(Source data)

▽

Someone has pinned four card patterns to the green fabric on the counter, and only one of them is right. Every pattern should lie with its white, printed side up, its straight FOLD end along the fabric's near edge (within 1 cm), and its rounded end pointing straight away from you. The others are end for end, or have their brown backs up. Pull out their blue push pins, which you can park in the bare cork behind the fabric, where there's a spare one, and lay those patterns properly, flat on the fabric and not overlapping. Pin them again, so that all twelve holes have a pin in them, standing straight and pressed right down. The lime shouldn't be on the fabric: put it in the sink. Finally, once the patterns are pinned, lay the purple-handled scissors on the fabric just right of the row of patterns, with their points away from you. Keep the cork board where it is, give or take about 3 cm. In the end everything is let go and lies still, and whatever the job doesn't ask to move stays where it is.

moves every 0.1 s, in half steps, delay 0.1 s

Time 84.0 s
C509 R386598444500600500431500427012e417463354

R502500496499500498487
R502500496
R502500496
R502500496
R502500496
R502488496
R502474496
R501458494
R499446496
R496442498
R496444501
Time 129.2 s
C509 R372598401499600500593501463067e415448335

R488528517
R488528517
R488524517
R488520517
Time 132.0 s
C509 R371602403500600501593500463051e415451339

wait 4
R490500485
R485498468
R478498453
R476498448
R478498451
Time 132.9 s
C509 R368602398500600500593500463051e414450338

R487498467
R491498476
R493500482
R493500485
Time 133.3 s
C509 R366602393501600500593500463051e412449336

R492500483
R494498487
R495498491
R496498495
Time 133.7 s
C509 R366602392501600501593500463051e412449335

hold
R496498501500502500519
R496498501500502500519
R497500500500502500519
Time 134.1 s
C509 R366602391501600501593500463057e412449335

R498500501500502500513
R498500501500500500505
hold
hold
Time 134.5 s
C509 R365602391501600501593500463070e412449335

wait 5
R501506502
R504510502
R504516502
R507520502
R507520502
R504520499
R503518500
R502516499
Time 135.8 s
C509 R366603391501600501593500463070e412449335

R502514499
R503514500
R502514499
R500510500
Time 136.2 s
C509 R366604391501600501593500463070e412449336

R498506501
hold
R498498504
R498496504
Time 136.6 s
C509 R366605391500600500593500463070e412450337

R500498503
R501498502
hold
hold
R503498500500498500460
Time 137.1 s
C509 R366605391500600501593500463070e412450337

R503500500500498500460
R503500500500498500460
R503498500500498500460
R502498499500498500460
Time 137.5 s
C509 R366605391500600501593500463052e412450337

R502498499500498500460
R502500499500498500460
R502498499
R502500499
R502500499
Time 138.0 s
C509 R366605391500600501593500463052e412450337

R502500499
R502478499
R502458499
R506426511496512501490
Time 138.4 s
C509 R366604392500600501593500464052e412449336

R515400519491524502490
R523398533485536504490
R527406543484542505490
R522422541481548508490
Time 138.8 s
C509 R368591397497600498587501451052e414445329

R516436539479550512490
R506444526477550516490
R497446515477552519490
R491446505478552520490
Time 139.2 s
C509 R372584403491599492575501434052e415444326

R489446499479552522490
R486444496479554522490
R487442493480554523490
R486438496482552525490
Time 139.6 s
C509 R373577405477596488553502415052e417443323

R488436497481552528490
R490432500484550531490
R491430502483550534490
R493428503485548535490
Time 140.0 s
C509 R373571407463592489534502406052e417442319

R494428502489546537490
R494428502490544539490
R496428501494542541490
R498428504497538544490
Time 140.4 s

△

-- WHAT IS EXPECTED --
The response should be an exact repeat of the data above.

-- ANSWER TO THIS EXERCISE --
Someone has pinned four card patterns to the green fabric on the counter, and only one of them is right. Every pattern should lie with its white, printed side up, its straight FOLD end along the fabric's near edge (within 1 cm), and its rounded end pointing straight away from you. The others are end for end, or have their brown backs up. Pull out their blue push pins, which you can park in the bare cork behind the fabric, where there's a spare one, and lay those patterns properly, flat on the fabric and not overlapping. Pin them again, so that all twelve holes have a pin in them, standing straight and pressed right down. The lime shouldn't be on the fabric: put it in the sink. Finally, once the patterns are pinned, lay the purple-handled scissors on the fabric just right of the row of patterns, with their points away from you. Keep the cork board where it is, give or take about 3 cm. In the end everything is let go and lies still, and whatever the job doesn't ask to move stays where it is.

moves every 0.1 s, in half steps, delay 0.1 s

Time 84.0 s
C509 R386598444500600500431500427012e417463354

R502500496499500498487
R502500496
R502500496
R502500496
R502500496
R502488496
R502474496
R501458494
R499446496
R496442498
R496444501
Time 129.2 s
C509 R372598401499600500593501463067e415448335

R488528517
R488528517
R488524517
R488520517
Time 132.0 s
C509 R371602403500600501593500463051e415451339

wait 4
R490500485
R485498468
R478498453
R476498448
R478498451
Time 132.9 s
C509 R368602398500600500593500463051e414450338

R487498467
R491498476
R493500482
R493500485
Time 133.3 s
C509 R366602393501600500593500463051e412449336

R492500483
R494498487
R495498491
R496498495
Time 133.7 s
C509 R366602392501600501593500463051e412449335

hold
R496498501500502500519
R496498501500502500519
R497500500500502500519
Time 134.1 s
C509 R366602391501600501593500463057e412449335

R498500501500502500513
R498500501500500500505
hold
hold
Time 134.5 s
C509 R365602391501600501593500463070e412449335

wait 5
R501506502
R504510502
R504516502
R507520502
R507520502
R504520499
R503518500
R502516499
Time 135.8 s
C509 R366603391501600501593500463070e412449335

R502514499
R503514500
R502514499
R500510500
Time 136.2 s
C509 R366604391501600501593500463070e412449336

R498506501
hold
R498498504
R498496504
Time 136.6 s
C509 R366605391500600500593500463070e412450337

R500498503
R501498502
hold
hold
R503498500500498500460
Time 137.1 s
C509 R366605391500600501593500463070e412450337

R503500500500498500460
R503500500500498500460
R503498500500498500460
R502498499500498500460
Time 137.5 s
C509 R366605391500600501593500463052e412450337

R502498499500498500460
R502500499500498500460
R502498499
R502500499
R502500499
Time 138.0 s
C509 R366605391500600501593500463052e412450337

R502500499
R502478499
R502458499
R506426511496512501490
Time 138.4 s
C509 R366604392500600501593500464052e412449336

R515400519491524502490
R523398533485536504490
R527406543484542505490
R522422541481548508490
Time 138.8 s
C509 R368591397497600498587501451052e414445329

R516436539479550512490
R506444526477550516490
R497446515477552519490
R491446505478552520490
Time 139.2 s
C509 R372584403491599492575501434052e415444326

R489446499479552522490
R486444496479554522490
R487442493480554523490
R486438496482552525490
Time 139.6 s
C509 R373577405477596488553502415052e417443323

R488436497481552528490
R490432500484550531490
R491430502483550534490
R493428503485548535490
Time 140.0 s
C509 R373571407463592489534502406052e417442319

R494428502489546537490
R494428502490544539490
R496428501494542541490
R498428504497538544490
Time 140.4 s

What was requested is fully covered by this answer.